We then turned our attention to the mouse, in which not only have many regional and cell-type specific markers of the early and late cerebellum been characterized, but also a large number of cerebellar mutants is available. Examination of cerebellar fusion in wild-type mice suggested that BMP signaling was transiently decreased at the cerebellar midline. In addition, just before the onset of granule cell progenitor (GCP) production at early E14.5, expression of the rhombic lip marker Math1 (Atoh1) was downregulated at the medial roof plate segment separating the two vermis primordia, thus allowing for midline cerebellar fusion. Together, these observations indicated that the isthmus-derived cerebellar midline cells have distinct signaling properties.

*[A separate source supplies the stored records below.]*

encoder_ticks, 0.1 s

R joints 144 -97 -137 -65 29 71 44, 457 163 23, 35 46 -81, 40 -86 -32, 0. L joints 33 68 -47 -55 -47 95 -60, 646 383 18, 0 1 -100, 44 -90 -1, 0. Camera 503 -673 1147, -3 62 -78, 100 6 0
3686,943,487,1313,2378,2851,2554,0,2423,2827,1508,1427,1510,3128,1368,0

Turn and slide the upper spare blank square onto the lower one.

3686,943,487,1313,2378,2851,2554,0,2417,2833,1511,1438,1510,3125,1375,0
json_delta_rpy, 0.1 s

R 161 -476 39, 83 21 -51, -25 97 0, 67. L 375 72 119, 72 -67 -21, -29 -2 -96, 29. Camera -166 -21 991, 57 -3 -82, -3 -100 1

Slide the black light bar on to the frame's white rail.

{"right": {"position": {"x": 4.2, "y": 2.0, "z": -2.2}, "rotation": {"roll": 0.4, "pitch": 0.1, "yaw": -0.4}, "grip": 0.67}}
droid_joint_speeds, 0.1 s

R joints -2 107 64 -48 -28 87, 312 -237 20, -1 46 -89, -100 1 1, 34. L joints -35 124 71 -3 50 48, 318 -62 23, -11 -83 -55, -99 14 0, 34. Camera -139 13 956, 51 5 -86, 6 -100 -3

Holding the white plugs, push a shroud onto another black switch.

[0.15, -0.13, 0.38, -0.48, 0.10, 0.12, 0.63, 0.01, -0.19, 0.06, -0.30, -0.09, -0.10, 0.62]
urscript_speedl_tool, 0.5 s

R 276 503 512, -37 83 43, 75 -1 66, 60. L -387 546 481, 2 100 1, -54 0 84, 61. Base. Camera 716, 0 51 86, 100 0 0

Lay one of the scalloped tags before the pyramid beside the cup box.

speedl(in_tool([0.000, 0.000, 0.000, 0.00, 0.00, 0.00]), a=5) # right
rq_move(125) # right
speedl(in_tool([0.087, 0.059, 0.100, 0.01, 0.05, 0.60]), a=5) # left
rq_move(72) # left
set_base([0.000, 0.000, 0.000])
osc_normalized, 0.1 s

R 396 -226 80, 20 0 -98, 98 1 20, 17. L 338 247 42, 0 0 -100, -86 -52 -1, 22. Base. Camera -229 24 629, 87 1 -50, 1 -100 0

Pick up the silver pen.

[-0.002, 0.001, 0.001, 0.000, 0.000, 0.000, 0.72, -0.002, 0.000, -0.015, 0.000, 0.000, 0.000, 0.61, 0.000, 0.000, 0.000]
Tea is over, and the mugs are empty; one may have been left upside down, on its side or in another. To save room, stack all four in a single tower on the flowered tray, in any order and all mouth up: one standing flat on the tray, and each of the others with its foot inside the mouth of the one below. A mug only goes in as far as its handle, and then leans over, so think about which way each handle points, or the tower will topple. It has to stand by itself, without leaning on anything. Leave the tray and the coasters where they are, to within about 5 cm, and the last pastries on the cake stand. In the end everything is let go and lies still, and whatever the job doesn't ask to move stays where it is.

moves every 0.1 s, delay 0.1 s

Based on the avian fate map and on observations in wild-type mice and in
Wnt1sw/sw [swaying
(Lane, 1967;
Bronson and Higgins, 1991
;
Thomas et al., 1991
)] and
En1+/Otx2lacZ mutant embryos
(Broccoli et al., 1999
), and
in En1hd/hd adult survivors
(Wurst et al., 1994
), we
propose that the caudalward movement of isthmus-derived cells is essential for
cerebellar fusion for two reasons. First, because it provides a favorable cell
substratum; second, because its distinct signaling properties modify the edges
of the two cerebellar primordia at the midline rhombic lip allowing for fusion
to occur and possibly restricting the rostral extension of the presumptive
choroid plexus territory that depends on BMP signaling.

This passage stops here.